At the Cherbourg museum—which sits right next to the prison, a juxtaposition that hardly sings of freedom through art—there stands a statue that once sought to sing the glory of the vanquished. It dates from 1870, the very moment Wilhelm was rejoicing at having held off the invader who had terrified him so deeply—even at Sans-Souci. I gaze at this monument—a type of memorial we ought to see everywhere; we should honor only the victims and lock away the brutes, far from those sublime landscapes that proclaim, more eloquently than any theology, the miraculous nature of the natural world.
Obviously, for sure—I mean, I’m rambling…
Je ne devrais jamais quitter mon petit nid de Strasbourg : voler vers l’Ouest et la symphonie ininterrompue des vagues me rend nostalgique, même si, comme hier, je découvre à quel point un des thèmes, Faust, qui hanta la cervelle des architectes prussiens occuppés à entourer ma,petite cité par leur grande capitale, profilée pour diriger le Rheinland, a beaucoup occuppé aussi les amis de l’ouest. Au musée de Cherbourg dans l’exposition sur les représentations du diable au 19 ieme siècle qui s’y tient en ce moment, c’est le Méphistophélès de Goethe qui tient la plus belle part.

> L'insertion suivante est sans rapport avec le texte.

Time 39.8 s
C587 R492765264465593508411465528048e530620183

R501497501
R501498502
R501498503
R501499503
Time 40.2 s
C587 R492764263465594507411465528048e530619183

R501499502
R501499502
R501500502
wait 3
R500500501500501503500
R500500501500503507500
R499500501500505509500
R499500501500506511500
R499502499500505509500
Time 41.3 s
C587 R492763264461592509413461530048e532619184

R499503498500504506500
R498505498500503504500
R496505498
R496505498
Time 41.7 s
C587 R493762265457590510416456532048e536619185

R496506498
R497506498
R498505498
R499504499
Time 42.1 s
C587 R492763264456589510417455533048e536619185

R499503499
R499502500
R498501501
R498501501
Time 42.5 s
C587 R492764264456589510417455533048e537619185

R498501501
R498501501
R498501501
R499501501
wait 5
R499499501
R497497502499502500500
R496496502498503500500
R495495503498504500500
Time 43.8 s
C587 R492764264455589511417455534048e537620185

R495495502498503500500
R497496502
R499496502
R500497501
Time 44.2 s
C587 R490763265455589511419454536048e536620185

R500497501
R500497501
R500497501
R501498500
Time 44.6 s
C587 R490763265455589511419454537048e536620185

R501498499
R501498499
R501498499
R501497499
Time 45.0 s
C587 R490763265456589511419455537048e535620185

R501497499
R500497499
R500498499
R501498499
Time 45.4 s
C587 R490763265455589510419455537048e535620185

I really ought never to leave my little nest in Strasbourg: flying westward—accompanied by the ceaseless symphony of the waves—fills me with nostalgia. Yet, as I discovered yesterday, one particular theme—Faust—has captivated not only the Prussian architects who once sought to encircle my small city with their vast capital (designed to command the Rhineland) but also our friends in the West. At the Cherbourg museum, the current exhibition on 19th-century depictions of the Devil gives pride of place to Goethe’s Mephistopheles.
Le cinéma philosophique contemporain a heureusement pour moi, produit sous le génie de Dumont, « ouin ouin et les inhumains » dans quoi l’apocalypse est figurée par d’immenses bouses chues des cieux et contre quoi la gendarmerie nationale (comme les Canadairs au dessus des Landes en ce moment où a Los Angeles il y a quelques années) est d’une impuissance d’acteur pantalonesque dans la vieille commedia del’Arte, voire comme de toute éternité le singe humain devant le Déluge.

In a week’s time, upon my return, I shall miss that symphony of the waves even more acutely.

La symphonie des vagues, dans une semaine au retour, me manquera encore plus cruellement.